I like strong colors, not wishy-washy pastels. And do remember being careful what colors I wore when growing up lest they be considered effeminate. Even today on the trading desk, pink shirts can elicit comments.... ah, testosterone.......paint everything red I say.

Ah color, the bane of many a married couple's existence. He wants neutral, she wants vibrancy, or vice versa. And RJ's noting the senses of power and identity surrounding color are spot on.

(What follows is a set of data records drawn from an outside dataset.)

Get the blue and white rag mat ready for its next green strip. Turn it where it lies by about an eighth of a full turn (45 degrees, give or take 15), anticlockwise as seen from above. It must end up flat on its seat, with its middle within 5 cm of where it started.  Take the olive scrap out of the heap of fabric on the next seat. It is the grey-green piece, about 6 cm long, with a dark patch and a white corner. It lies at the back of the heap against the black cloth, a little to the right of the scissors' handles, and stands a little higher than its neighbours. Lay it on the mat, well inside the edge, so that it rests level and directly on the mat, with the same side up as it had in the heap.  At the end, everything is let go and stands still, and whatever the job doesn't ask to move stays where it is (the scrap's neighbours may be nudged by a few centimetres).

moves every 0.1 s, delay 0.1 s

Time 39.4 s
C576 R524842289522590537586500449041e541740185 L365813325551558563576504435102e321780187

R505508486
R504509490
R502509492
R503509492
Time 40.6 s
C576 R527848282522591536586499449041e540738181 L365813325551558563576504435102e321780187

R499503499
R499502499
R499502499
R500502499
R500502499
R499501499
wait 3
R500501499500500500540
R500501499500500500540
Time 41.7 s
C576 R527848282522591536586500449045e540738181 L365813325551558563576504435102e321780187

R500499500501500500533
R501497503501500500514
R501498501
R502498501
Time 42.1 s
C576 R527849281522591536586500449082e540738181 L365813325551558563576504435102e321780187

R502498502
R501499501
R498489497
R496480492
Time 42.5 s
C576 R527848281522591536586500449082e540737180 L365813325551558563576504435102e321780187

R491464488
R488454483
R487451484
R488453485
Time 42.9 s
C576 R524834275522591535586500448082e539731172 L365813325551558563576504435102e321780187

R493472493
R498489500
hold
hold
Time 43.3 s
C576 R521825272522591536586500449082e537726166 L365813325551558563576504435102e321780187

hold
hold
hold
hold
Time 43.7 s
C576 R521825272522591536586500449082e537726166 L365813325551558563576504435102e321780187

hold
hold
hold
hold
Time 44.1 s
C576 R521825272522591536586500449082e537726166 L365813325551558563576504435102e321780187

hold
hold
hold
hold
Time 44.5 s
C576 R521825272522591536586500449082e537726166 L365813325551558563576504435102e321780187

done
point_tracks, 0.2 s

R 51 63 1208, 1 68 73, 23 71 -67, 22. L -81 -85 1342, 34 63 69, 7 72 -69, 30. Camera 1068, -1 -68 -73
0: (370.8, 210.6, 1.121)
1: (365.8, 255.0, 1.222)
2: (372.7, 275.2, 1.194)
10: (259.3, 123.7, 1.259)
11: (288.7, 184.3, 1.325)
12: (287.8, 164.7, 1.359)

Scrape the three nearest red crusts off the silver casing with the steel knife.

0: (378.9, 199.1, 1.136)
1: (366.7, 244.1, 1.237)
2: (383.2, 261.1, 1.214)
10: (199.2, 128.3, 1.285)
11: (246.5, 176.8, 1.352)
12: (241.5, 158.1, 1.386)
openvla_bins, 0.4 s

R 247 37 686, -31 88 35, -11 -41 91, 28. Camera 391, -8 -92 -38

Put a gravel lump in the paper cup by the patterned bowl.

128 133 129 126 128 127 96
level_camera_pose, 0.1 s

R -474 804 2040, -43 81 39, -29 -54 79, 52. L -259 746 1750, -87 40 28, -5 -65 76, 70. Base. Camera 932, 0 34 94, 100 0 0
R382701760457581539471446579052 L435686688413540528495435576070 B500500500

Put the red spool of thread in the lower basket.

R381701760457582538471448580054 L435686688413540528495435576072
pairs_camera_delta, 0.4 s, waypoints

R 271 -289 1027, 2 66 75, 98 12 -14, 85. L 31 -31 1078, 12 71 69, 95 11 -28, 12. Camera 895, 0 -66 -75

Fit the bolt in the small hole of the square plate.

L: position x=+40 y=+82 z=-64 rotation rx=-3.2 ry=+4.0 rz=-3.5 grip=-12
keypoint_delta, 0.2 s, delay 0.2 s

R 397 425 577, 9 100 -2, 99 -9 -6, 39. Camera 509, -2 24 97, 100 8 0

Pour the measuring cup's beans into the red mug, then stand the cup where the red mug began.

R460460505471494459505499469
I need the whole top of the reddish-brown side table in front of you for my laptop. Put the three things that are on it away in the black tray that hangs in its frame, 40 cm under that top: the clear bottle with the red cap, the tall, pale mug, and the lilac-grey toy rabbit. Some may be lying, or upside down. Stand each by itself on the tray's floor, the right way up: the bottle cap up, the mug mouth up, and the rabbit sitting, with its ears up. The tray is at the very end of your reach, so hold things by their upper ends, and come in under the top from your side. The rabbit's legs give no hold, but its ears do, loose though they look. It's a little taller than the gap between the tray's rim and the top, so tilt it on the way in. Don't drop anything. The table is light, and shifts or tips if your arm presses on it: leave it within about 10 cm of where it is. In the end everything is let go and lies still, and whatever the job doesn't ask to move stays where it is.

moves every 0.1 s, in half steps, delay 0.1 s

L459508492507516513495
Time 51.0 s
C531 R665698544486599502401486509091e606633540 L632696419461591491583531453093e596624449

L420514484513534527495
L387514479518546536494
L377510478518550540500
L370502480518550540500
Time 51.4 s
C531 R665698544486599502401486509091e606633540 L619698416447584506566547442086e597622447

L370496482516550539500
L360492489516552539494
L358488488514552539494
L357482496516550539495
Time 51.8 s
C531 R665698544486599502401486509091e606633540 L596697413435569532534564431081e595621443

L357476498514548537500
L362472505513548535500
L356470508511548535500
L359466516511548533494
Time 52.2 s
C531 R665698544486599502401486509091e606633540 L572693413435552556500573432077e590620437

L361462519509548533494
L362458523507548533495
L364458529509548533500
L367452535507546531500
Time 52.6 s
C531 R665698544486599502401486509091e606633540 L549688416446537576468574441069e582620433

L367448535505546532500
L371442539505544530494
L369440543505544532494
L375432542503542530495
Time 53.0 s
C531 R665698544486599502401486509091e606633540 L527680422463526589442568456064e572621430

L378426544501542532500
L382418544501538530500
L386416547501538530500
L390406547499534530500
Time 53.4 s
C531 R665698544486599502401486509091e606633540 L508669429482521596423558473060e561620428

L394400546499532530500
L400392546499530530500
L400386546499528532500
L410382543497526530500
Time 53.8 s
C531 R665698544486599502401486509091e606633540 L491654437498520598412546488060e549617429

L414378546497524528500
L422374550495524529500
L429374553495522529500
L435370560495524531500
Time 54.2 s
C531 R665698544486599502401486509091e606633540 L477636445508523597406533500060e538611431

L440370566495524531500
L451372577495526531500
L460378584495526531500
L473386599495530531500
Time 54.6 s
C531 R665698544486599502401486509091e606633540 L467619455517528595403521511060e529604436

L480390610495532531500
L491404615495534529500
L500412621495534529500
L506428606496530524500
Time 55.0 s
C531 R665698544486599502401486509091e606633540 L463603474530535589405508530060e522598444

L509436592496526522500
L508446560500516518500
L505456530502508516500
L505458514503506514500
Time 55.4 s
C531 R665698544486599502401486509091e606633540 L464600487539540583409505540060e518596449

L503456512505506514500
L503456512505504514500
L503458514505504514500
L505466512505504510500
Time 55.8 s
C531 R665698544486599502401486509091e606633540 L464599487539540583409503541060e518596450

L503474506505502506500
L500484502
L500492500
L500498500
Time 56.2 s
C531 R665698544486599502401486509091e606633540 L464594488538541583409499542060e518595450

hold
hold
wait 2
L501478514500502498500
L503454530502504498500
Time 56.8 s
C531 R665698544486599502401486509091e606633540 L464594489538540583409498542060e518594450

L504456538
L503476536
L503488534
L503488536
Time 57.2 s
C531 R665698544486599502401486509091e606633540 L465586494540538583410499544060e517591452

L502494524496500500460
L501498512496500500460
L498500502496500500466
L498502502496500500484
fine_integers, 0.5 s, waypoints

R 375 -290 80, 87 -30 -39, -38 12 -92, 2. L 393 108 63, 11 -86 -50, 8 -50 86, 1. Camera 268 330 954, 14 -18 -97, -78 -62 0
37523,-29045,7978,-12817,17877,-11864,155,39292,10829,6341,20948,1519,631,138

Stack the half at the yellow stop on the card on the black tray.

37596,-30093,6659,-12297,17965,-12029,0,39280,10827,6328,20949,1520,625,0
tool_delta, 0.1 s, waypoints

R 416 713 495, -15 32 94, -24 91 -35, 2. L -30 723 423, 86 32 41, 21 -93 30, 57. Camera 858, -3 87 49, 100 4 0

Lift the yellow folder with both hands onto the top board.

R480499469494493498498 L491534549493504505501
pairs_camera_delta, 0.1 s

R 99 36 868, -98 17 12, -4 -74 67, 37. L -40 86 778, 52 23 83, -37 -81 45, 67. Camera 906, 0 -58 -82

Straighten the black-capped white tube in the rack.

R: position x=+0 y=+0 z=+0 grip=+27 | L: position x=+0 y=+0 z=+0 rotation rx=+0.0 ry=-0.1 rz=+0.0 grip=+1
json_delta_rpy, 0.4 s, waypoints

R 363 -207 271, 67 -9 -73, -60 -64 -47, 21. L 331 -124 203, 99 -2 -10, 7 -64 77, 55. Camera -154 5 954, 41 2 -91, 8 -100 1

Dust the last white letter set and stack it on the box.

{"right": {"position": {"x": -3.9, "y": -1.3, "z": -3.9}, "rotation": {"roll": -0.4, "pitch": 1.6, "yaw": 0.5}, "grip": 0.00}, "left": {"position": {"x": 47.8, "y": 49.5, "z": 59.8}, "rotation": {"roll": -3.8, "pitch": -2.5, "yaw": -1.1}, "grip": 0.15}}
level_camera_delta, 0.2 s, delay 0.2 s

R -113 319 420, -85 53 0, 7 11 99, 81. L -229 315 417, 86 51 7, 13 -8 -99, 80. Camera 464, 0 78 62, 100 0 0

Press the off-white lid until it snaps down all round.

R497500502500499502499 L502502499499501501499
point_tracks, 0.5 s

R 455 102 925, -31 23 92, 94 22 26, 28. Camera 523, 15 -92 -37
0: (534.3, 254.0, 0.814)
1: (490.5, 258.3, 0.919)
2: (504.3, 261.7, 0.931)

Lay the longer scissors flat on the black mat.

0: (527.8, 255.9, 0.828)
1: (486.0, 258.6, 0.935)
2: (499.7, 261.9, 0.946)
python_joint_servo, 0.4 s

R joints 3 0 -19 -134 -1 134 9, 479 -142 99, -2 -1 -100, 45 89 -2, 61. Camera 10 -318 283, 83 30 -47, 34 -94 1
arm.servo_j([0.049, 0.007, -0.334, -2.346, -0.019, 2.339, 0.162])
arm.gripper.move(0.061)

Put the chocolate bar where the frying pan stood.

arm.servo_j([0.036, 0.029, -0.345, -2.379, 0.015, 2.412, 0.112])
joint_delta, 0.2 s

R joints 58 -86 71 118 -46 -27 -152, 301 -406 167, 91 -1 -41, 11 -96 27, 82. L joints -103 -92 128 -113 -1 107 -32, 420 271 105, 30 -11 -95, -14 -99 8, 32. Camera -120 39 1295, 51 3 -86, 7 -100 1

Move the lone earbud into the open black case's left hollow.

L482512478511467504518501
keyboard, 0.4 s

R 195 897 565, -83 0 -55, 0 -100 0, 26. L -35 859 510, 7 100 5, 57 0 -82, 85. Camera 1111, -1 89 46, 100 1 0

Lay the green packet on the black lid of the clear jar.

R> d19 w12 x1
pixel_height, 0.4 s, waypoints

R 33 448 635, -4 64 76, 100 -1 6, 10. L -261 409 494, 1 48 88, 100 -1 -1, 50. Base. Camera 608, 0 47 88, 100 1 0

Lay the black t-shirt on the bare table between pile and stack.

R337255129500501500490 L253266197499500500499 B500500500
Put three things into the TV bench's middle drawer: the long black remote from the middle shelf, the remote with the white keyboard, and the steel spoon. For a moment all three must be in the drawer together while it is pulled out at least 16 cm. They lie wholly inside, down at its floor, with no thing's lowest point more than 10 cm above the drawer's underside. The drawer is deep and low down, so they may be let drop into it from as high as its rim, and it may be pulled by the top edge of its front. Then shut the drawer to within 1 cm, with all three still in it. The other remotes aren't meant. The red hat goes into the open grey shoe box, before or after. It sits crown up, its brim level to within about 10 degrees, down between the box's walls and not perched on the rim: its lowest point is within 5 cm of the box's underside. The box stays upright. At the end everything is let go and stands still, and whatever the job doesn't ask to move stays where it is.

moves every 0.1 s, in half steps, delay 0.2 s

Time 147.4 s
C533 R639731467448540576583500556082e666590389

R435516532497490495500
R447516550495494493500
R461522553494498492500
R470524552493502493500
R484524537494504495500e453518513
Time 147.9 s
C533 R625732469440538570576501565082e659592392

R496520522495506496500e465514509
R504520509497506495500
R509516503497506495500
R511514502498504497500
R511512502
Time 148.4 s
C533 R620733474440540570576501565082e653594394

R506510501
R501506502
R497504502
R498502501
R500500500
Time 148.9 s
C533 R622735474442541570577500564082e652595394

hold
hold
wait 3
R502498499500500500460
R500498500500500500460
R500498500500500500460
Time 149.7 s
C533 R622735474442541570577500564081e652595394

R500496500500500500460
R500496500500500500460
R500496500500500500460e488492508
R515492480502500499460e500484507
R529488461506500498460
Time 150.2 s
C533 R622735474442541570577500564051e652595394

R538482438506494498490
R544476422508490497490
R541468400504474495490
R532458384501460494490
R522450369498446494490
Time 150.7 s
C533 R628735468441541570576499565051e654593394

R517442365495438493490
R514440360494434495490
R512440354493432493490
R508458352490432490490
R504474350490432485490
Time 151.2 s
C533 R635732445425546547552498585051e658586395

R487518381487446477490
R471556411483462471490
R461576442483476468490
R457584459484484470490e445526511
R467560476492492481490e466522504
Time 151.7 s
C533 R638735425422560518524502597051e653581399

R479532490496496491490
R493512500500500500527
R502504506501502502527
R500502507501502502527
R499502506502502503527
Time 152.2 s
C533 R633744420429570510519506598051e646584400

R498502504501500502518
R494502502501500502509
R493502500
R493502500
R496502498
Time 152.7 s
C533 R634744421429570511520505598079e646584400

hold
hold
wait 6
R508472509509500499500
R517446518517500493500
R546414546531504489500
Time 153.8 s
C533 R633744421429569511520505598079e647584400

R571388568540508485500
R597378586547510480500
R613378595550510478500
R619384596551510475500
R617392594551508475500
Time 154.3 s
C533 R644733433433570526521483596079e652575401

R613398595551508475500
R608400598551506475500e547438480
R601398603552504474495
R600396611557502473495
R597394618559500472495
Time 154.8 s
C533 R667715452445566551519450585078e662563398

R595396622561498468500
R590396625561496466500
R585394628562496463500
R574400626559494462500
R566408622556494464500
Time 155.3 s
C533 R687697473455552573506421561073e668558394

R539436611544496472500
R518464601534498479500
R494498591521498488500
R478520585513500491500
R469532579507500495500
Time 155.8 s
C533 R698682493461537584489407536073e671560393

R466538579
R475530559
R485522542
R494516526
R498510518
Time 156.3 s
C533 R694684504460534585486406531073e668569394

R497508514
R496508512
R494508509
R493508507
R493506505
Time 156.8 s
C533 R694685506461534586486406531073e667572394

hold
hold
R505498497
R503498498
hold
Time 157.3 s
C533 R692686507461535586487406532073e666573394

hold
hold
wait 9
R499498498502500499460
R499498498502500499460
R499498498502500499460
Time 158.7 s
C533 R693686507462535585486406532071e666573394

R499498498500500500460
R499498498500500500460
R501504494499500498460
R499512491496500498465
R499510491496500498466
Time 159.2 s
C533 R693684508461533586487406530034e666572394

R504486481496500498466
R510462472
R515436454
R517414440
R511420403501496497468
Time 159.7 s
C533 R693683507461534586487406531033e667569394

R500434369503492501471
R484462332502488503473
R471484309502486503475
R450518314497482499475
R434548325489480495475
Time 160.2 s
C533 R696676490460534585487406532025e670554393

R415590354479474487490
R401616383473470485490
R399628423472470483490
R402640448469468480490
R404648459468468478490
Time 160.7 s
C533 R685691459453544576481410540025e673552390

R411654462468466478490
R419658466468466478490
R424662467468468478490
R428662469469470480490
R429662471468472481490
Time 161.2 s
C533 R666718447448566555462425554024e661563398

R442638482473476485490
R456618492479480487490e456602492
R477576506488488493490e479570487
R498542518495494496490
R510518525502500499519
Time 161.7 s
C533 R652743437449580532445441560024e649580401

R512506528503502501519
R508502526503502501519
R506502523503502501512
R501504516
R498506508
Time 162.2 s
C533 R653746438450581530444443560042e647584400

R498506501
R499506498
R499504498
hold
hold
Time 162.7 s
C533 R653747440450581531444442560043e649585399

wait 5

I think "color" as applied to later 20th and 21st century walls and the conundrums it elicits these days has equally to do with the medium as the hue. Latex has given the world an easy to apply, easy to clean, and clean up, paint but it has also "deadened" the paint. Long gone, until very recently, were the lustrous oils or hand-made paints with finely powdered minerals providng color with depth and shimmer, responsive to the changes in light. Our time period has also robbed us of the opportunities some of our ancestors had; red is superb when the ceiling is over ten feet high and it is contained within handsome moldings - in a box-like apartment, red can become a tomb (sorry PPOQ), unless relieved by the proper furnishings and ornaments. It is worth taking the natural light of your locale into consideration as well; what works in the Mediterranean is often insipid in Northern climes.

Personally, I like color in objects, leading me to choose relatively neutral tones for walls by default so the objects can read well. Also, for me, it is more about "light", hence the attraction to the colors of items that play well with reflections and shadow - glass, porcelain, mirror, silver, gold, bronze, silk, satin, velvet, etc. A lady I love madly has a theory that all gay men are attracted to anything shiny. I must agree with her - the barracuda in us, I guess.

I would suggest for the novice the judicious use of black or a velvety deep gray. Nothing is handsomer than a black/dark gallery with chalk white pilasters, columns or even simple moldings in the midst of a circuit of rooms in varying "neutral" tones. All colors explode into life against a soft black backround, which is why jewelers have displayed their wares on black velvet for centuries.

I love this post.

Color has extraordinary transformative powers. I live in an apartment bestowed with very little natural light (oh, the joys of dwelling on the lower floors of the Manhattan walk-up!), and color has been my salvation during the bleak winter months.

It's oftentimes difficult to freely enjoy color here in the Northeast, where the Pottery Barn aesthetic looms large. I've observed that the youth are given greater license to experiment with color (college dorm rooms and first apartments often showcase a splendid array); and that this freedom (along with many others) is compromised with the pressures of American adult life. This loss is not at all mourned, in fact, it is accepted quite naturally-- as the lack of color seems to be one's heritage and fate.